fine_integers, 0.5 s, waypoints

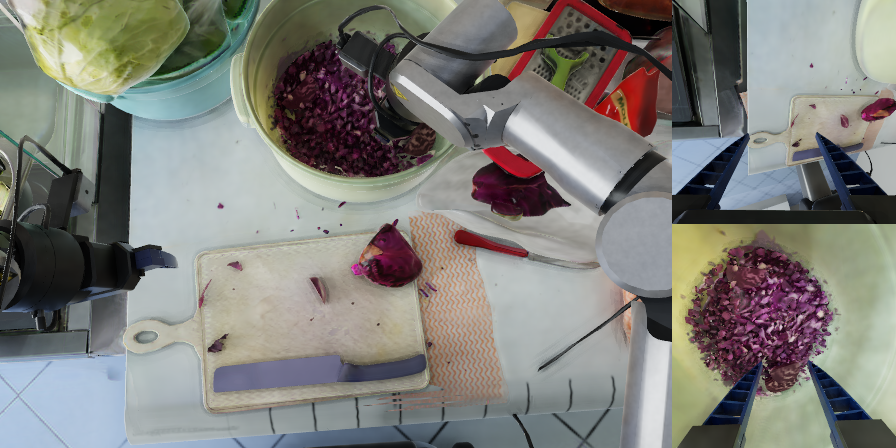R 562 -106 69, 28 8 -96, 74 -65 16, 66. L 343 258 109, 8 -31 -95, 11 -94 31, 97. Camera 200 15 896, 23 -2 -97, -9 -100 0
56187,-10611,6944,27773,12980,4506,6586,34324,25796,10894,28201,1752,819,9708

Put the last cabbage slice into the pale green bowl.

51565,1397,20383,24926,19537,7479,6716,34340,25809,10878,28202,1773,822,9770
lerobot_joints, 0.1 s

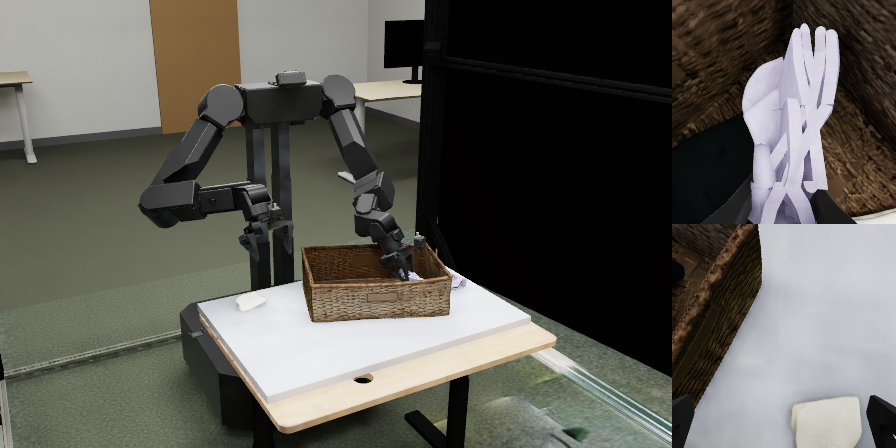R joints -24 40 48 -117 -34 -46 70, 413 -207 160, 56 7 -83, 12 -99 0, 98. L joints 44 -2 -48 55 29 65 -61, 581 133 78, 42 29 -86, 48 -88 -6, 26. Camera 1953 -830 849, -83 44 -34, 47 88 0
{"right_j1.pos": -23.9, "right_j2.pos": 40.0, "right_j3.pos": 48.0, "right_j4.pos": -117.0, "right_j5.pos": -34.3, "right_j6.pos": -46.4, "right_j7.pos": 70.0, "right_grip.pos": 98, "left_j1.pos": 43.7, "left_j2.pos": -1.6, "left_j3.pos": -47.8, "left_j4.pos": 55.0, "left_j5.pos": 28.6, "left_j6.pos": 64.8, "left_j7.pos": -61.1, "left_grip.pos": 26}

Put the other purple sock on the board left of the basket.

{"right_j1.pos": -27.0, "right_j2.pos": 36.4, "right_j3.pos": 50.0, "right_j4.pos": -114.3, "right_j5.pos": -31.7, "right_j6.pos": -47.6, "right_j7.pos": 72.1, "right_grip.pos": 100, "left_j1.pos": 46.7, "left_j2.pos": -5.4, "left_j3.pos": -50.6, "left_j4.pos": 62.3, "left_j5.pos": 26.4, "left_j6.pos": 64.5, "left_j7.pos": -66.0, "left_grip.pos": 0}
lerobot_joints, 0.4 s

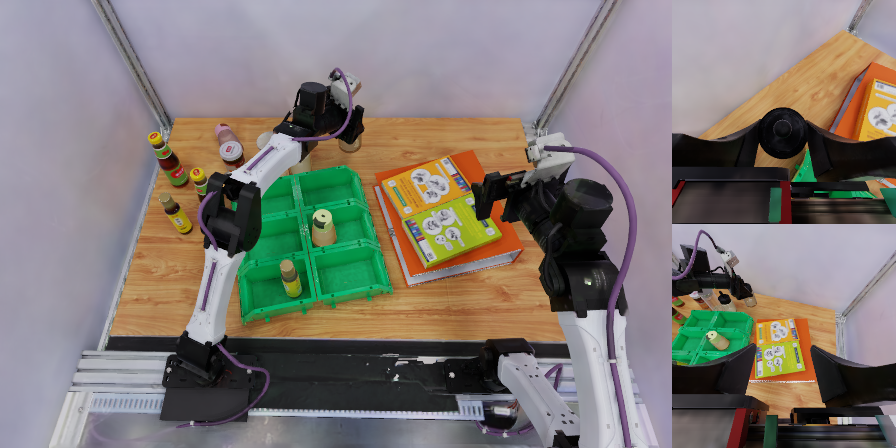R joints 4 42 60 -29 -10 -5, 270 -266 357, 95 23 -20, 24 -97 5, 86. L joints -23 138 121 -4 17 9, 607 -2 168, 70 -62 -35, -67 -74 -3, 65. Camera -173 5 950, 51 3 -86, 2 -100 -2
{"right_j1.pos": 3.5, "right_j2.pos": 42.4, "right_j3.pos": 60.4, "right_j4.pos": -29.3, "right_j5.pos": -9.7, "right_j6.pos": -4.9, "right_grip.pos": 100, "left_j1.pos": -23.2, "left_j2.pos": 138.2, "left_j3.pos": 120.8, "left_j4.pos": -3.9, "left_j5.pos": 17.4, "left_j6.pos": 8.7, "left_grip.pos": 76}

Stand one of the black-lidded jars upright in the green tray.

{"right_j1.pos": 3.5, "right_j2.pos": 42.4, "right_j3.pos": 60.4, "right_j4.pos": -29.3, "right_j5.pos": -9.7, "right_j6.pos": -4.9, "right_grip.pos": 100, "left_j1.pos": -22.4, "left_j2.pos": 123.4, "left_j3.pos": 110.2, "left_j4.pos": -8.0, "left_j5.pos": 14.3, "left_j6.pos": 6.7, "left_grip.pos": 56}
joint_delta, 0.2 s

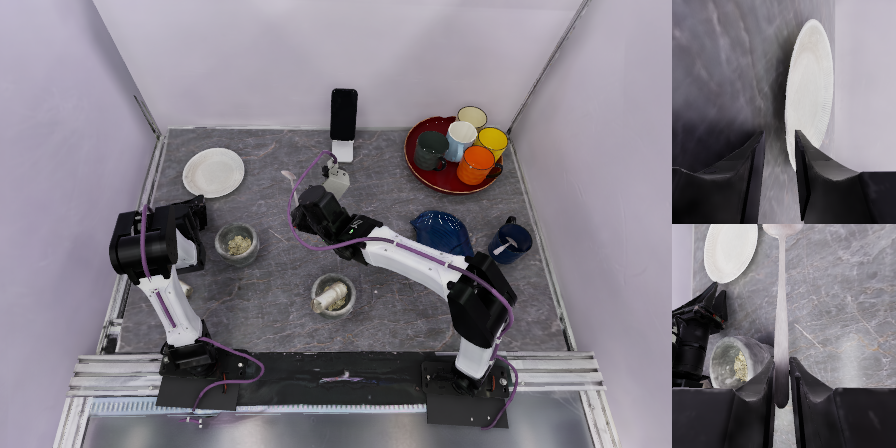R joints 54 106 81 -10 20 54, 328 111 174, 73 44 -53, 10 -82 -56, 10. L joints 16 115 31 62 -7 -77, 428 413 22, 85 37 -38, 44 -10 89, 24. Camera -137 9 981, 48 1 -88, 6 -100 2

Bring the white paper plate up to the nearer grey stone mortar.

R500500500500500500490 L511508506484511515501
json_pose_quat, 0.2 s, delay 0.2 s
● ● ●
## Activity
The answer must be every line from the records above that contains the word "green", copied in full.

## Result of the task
Put the last cabbage slice into the pale green bowl.
Stand one of the black-lidded jars upright in the green tray.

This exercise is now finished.